Maka seyogyanyalah bagi tiap-tiap kita harus mengikuti ketetapan hati yang demikian, seperti keterangan yang telah kita terangkan di atas. Untuk sampai kita kepada hakikat perasaan Tashawwuf yang begini, di samping kita taat pada perintah-perintah Allah, menjauhkan larangan-laranganNya, dan selalu minta ampun kepada-Nya, maka jangan lupa kita berdoa seperti doa ringkas Rasūlullāh s.a.w. dalam Hadits ‘Ā’isyah atau Hadits Anas dengan segala Sanad yang bagus menurut riwayat Muslim ialah:
يَا مُقَلِّبَ الْقُلُوْبِ ثَبِّتْ قَلْبِيْ عَلَى دِيْنِكَ.

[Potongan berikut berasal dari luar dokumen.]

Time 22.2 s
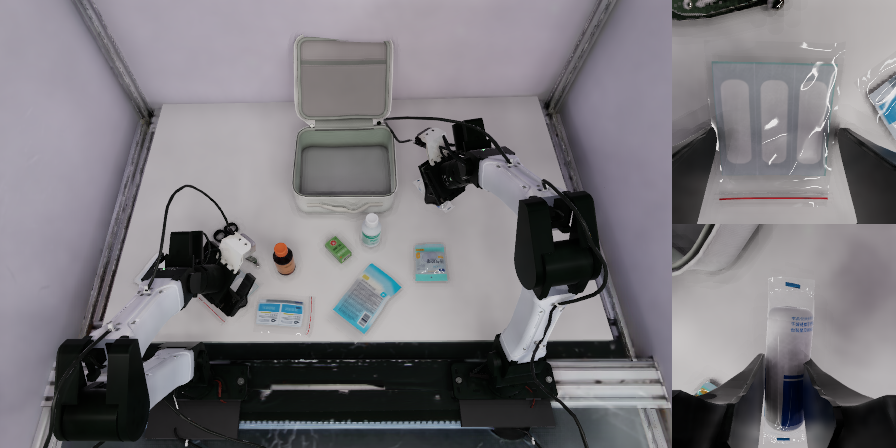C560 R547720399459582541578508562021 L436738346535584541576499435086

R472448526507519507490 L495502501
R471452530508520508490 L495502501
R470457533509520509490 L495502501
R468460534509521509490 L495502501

“YĀ MUQALLIB-AL-QULŪBI TSABBIT QALBĪ ‘ALĀ DĪNIKA.”
“Wahai Tuhan yang membalik-balikkan sesuatu hati makhlūq-Nya! Tetapkanlah oleh Engkau Ya Allah hatiku atas agama Engkau.”
Mudah-mudahan hati kita dipimpin oleh Allah sehingga segala ‘amal ‘ibādah lahiriyyah kita sejalan dengan hati, disebabkan Taufīq dan Hidāyah-Nya. Āmīn!
Demikianlah penjelasan Kalam Hikmah Al-Imām Ibnu ‘Athā’illāh al-Iskandarī sebagai tersebut di atas.